The comparison data shows that this example is not distinctive merely because it uses slots, fixed coordinates, or a floating helper window. Nearby examples such as drag-to-create-nodes-with-preset-styles, create-object-from-menu, use-d3-layout, and canvas-selection already overlap with parts of that implementation space. What is rarer here is the combination of editor features around a rollup model.

Against drag-to-create-nodes-with-preset-styles, this is not a generic style-authoring canvas. The created nodes have semantic types, the accepted connections are constrained, and successful edits feed directly into recomputed totals. Against create-object-from-menu, the workflow is persistent and guided rather than menu-driven: node creation, line creation, rename, numeric editing, and deletion stay visible in one overlay interface. Against use-d3-layout and canvas-selection, the emphasis shifts away from external layout or selection mechanics and toward topology-driven calculation.
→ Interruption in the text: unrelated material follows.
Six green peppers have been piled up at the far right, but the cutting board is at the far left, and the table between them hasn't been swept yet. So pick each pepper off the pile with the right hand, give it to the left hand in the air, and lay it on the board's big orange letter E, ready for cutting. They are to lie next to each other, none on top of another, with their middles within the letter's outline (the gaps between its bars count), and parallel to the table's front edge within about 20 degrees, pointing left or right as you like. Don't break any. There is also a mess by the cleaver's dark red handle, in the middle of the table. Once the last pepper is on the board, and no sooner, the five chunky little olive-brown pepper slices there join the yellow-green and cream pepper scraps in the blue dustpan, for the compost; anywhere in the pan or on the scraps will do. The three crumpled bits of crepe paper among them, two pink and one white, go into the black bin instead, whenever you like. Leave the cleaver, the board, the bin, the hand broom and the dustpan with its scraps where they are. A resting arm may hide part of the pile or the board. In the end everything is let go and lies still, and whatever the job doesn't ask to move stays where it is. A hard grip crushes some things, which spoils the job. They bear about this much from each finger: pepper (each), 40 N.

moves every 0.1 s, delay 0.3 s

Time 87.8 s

The prepared rarity and comparison records point to the same conclusion: this example is a strong starting point when the requirement is a lightweight graph editor whose edges mean aggregation. Its most unusual combination is template-driven node creation, validated line authoring, inline slot-based property editing, recursive summary recomputation, selection-aware deletion, optional relayout, and shared canvas settings or export utilities on one screen.

Where Else This Pattern Applies

This pattern transfers well to KPI rollup designers, budget and cost breakdown planners, revenue decomposition tools, and operational scorecard editors. In those scenarios, users need to model how upstream values feed one or more summary nodes and immediately verify the resulting totals.

It also fits dependency-based planning tools where the graph itself is the calculation model, such as staffing estimates, component cost allocation, or layered target planning. The same slot-based editing pattern can be extended to more fields per node, stricter validation rules, or domain-specific node templates without changing the overall authoring structure.